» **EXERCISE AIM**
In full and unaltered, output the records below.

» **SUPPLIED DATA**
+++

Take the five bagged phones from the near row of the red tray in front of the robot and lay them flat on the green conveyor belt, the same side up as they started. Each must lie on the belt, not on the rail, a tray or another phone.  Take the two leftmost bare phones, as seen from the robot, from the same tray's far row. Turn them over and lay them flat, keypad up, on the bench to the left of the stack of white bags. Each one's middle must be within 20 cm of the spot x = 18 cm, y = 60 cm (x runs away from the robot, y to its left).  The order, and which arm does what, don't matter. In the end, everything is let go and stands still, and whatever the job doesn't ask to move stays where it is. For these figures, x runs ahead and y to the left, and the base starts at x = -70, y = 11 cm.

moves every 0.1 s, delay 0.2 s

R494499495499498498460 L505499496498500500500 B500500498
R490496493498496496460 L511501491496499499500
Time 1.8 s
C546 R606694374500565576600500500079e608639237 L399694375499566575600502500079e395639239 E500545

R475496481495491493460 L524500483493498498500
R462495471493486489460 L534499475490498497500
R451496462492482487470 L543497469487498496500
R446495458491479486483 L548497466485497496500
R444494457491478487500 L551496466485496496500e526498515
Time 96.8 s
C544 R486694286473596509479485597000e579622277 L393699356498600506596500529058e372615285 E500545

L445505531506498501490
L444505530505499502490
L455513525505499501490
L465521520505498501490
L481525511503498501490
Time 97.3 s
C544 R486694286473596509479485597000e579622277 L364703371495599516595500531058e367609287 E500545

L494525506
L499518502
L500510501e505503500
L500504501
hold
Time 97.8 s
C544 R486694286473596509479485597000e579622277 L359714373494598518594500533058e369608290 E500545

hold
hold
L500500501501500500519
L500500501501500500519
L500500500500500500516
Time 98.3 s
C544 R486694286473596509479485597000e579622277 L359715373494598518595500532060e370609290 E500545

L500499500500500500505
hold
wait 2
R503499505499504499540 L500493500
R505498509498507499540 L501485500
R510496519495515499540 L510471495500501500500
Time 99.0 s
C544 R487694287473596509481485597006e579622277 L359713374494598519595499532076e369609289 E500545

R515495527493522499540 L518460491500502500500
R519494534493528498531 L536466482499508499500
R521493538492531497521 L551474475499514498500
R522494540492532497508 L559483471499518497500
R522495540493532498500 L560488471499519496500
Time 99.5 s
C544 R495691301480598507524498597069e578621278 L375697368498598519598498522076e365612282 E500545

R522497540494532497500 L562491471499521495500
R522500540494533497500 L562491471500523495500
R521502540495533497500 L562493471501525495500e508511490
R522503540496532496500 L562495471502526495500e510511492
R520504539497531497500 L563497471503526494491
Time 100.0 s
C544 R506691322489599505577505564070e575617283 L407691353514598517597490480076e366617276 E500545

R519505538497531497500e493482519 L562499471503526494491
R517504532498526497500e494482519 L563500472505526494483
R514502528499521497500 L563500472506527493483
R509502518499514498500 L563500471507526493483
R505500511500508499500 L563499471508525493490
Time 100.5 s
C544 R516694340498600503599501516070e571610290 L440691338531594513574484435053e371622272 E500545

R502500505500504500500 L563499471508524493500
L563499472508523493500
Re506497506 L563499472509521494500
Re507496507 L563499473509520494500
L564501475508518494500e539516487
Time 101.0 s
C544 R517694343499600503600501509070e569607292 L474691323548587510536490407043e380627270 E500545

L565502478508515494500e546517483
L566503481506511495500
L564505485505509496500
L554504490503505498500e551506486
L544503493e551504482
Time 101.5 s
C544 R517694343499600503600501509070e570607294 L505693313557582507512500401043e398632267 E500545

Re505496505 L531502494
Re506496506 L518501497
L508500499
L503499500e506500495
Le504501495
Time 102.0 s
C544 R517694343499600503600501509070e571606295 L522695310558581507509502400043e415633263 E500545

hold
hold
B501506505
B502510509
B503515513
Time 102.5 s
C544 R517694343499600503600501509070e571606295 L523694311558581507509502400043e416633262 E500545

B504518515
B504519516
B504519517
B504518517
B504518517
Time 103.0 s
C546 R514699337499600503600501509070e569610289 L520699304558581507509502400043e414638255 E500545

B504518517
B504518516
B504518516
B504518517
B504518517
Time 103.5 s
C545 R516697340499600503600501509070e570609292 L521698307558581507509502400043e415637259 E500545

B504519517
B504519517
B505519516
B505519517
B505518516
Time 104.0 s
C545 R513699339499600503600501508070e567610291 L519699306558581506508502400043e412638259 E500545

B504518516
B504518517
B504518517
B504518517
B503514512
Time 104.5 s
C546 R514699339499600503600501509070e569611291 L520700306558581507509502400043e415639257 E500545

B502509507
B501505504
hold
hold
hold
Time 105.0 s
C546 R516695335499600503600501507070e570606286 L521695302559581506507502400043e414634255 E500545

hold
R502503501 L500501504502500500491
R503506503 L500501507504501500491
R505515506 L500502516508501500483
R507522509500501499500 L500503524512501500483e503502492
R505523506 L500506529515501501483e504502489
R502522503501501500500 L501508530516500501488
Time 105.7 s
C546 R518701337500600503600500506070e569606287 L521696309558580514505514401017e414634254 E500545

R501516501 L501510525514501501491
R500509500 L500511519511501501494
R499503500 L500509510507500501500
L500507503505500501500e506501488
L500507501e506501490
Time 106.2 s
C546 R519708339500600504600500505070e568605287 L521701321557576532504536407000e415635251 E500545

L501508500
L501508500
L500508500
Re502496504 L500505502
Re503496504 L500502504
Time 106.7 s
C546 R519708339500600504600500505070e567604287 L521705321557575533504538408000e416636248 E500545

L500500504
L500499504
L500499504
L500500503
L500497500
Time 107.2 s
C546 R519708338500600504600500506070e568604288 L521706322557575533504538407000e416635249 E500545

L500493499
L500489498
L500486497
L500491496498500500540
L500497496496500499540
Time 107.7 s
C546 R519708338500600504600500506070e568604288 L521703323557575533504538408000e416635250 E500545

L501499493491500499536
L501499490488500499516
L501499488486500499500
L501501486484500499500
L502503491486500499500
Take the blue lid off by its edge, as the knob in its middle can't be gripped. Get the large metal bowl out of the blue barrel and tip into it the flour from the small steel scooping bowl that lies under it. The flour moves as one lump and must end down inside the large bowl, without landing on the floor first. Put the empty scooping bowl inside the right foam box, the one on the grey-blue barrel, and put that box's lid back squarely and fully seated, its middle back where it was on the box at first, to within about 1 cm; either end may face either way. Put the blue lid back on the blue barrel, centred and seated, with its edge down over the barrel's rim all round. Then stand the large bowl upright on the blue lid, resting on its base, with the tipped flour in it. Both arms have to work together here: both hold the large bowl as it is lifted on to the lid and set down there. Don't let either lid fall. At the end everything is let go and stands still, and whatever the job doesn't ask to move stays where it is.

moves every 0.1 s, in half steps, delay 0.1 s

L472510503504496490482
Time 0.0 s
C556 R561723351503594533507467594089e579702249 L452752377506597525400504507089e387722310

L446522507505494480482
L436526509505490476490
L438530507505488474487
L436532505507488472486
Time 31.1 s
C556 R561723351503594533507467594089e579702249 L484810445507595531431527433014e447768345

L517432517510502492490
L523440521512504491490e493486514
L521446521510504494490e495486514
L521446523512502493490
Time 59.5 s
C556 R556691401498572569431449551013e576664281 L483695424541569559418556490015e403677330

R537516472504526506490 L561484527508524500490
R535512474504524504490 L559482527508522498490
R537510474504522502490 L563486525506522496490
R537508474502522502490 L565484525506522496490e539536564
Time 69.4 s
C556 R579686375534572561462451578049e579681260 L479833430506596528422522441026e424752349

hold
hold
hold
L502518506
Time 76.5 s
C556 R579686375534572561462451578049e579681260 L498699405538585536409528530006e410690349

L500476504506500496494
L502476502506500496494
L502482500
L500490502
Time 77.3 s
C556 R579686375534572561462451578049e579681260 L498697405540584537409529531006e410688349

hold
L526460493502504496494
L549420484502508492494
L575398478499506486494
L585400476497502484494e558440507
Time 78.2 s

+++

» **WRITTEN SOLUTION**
Take the five bagged phones from the near row of the red tray in front of the robot and lay them flat on the green conveyor belt, the same side up as they started. Each must lie on the belt, not on the rail, a tray or another phone.  Take the two leftmost bare phones, as seen from the robot, from the same tray's far row. Turn them over and lay them flat, keypad up, on the bench to the left of the stack of white bags. Each one's middle must be within 20 cm of the spot x = 18 cm, y = 60 cm (x runs away from the robot, y to its left).  The order, and which arm does what, don't matter. In the end, everything is let go and stands still, and whatever the job doesn't ask to move stays where it is. For these figures, x runs ahead and y to the left, and the base starts at x = -70, y = 11 cm.

moves every 0.1 s, delay 0.2 s

R494499495499498498460 L505499496498500500500 B500500498
R490496493498496496460 L511501491496499499500
Time 1.8 s
C546 R606694374500565576600500500079e608639237 L399694375499566575600502500079e395639239 E500545

R475496481495491493460 L524500483493498498500
R462495471493486489460 L534499475490498497500
R451496462492482487470 L543497469487498496500
R446495458491479486483 L548497466485497496500
R444494457491478487500 L551496466485496496500e526498515
Time 96.8 s
C544 R486694286473596509479485597000e579622277 L393699356498600506596500529058e372615285 E500545

L445505531506498501490
L444505530505499502490
L455513525505499501490
L465521520505498501490
L481525511503498501490
Time 97.3 s
C544 R486694286473596509479485597000e579622277 L364703371495599516595500531058e367609287 E500545

L494525506
L499518502
L500510501e505503500
L500504501
hold
Time 97.8 s
C544 R486694286473596509479485597000e579622277 L359714373494598518594500533058e369608290 E500545

hold
hold
L500500501501500500519
L500500501501500500519
L500500500500500500516
Time 98.3 s
C544 R486694286473596509479485597000e579622277 L359715373494598518595500532060e370609290 E500545

L500499500500500500505
hold
wait 2
R503499505499504499540 L500493500
R505498509498507499540 L501485500
R510496519495515499540 L510471495500501500500
Time 99.0 s
C544 R487694287473596509481485597006e579622277 L359713374494598519595499532076e369609289 E500545

R515495527493522499540 L518460491500502500500
R519494534493528498531 L536466482499508499500
R521493538492531497521 L551474475499514498500
R522494540492532497508 L559483471499518497500
R522495540493532498500 L560488471499519496500
Time 99.5 s
C544 R495691301480598507524498597069e578621278 L375697368498598519598498522076e365612282 E500545

R522497540494532497500 L562491471499521495500
R522500540494533497500 L562491471500523495500
R521502540495533497500 L562493471501525495500e508511490
R522503540496532496500 L562495471502526495500e510511492
R520504539497531497500 L563497471503526494491
Time 100.0 s
C544 R506691322489599505577505564070e575617283 L407691353514598517597490480076e366617276 E500545

R519505538497531497500e493482519 L562499471503526494491
R517504532498526497500e494482519 L563500472505526494483
R514502528499521497500 L563500472506527493483
R509502518499514498500 L563500471507526493483
R505500511500508499500 L563499471508525493490
Time 100.5 s
C544 R516694340498600503599501516070e571610290 L440691338531594513574484435053e371622272 E500545

R502500505500504500500 L563499471508524493500
L563499472508523493500
Re506497506 L563499472509521494500
Re507496507 L563499473509520494500
L564501475508518494500e539516487
Time 101.0 s
C544 R517694343499600503600501509070e569607292 L474691323548587510536490407043e380627270 E500545

L565502478508515494500e546517483
L566503481506511495500
L564505485505509496500
L554504490503505498500e551506486
L544503493e551504482
Time 101.5 s
C544 R517694343499600503600501509070e570607294 L505693313557582507512500401043e398632267 E500545

Re505496505 L531502494
Re506496506 L518501497
L508500499
L503499500e506500495
Le504501495
Time 102.0 s
C544 R517694343499600503600501509070e571606295 L522695310558581507509502400043e415633263 E500545

hold
hold
B501506505
B502510509
B503515513
Time 102.5 s
C544 R517694343499600503600501509070e571606295 L523694311558581507509502400043e416633262 E500545

B504518515
B504519516
B504519517
B504518517
B504518517
Time 103.0 s
C546 R514699337499600503600501509070e569610289 L520699304558581507509502400043e414638255 E500545

B504518517
B504518516
B504518516
B504518517
B504518517
Time 103.5 s
C545 R516697340499600503600501509070e570609292 L521698307558581507509502400043e415637259 E500545

B504519517
B504519517
B505519516
B505519517
B505518516
Time 104.0 s
C545 R513699339499600503600501508070e567610291 L519699306558581506508502400043e412638259 E500545

B504518516
B504518517
B504518517
B504518517
B503514512
Time 104.5 s
C546 R514699339499600503600501509070e569611291 L520700306558581507509502400043e415639257 E500545

B502509507
B501505504
hold
hold
hold
Time 105.0 s
C546 R516695335499600503600501507070e570606286 L521695302559581506507502400043e414634255 E500545

hold
R502503501 L500501504502500500491
R503506503 L500501507504501500491
R505515506 L500502516508501500483
R507522509500501499500 L500503524512501500483e503502492
R505523506 L500506529515501501483e504502489
R502522503501501500500 L501508530516500501488
Time 105.7 s
C546 R518701337500600503600500506070e569606287 L521696309558580514505514401017e414634254 E500545

R501516501 L501510525514501501491
R500509500 L500511519511501501494
R499503500 L500509510507500501500
L500507503505500501500e506501488
L500507501e506501490
Time 106.2 s
C546 R519708339500600504600500505070e568605287 L521701321557576532504536407000e415635251 E500545

L501508500
L501508500
L500508500
Re502496504 L500505502
Re503496504 L500502504
Time 106.7 s
C546 R519708339500600504600500505070e567604287 L521705321557575533504538408000e416636248 E500545

L500500504
L500499504
L500499504
L500500503
L500497500
Time 107.2 s
C546 R519708338500600504600500506070e568604288 L521706322557575533504538407000e416635249 E500545

L500493499
L500489498
L500486497
L500491496498500500540
L500497496496500499540
Time 107.7 s
C546 R519708338500600504600500506070e568604288 L521703323557575533504538408000e416635250 E500545

L501499493491500499536
L501499490488500499516
L501499488486500499500
L501501486484500499500
L502503491486500499500
Take the blue lid off by its edge, as the knob in its middle can't be gripped. Get the large metal bowl out of the blue barrel and tip into it the flour from the small steel scooping bowl that lies under it. The flour moves as one lump and must end down inside the large bowl, without landing on the floor first. Put the empty scooping bowl inside the right foam box, the one on the grey-blue barrel, and put that box's lid back squarely and fully seated, its middle back where it was on the box at first, to within about 1 cm; either end may face either way. Put the blue lid back on the blue barrel, centred and seated, with its edge down over the barrel's rim all round. Then stand the large bowl upright on the blue lid, resting on its base, with the tipped flour in it. Both arms have to work together here: both hold the large bowl as it is lifted on to the lid and set down there. Don't let either lid fall. At the end everything is let go and stands still, and whatever the job doesn't ask to move stays where it is.

moves every 0.1 s, in half steps, delay 0.1 s

L472510503504496490482
Time 0.0 s
C556 R561723351503594533507467594089e579702249 L452752377506597525400504507089e387722310

L446522507505494480482
L436526509505490476490
L438530507505488474487
L436532505507488472486
Time 31.1 s
C556 R561723351503594533507467594089e579702249 L484810445507595531431527433014e447768345

L517432517510502492490
L523440521512504491490e493486514
L521446521510504494490e495486514
L521446523512502493490
Time 59.5 s
C556 R556691401498572569431449551013e576664281 L483695424541569559418556490015e403677330

R537516472504526506490 L561484527508524500490
R535512474504524504490 L559482527508522498490
R537510474504522502490 L563486525506522496490
R537508474502522502490 L565484525506522496490e539536564
Time 69.4 s
C556 R579686375534572561462451578049e579681260 L479833430506596528422522441026e424752349

hold
hold
hold
L502518506
Time 76.5 s
C556 R579686375534572561462451578049e579681260 L498699405538585536409528530006e410690349

L500476504506500496494
L502476502506500496494
L502482500
L500490502
Time 77.3 s
C556 R579686375534572561462451578049e579681260 L498697405540584537409529531006e410688349

hold
L526460493502504496494
L549420484502508492494
L575398478499506486494
L585400476497502484494e558440507
Time 78.2 s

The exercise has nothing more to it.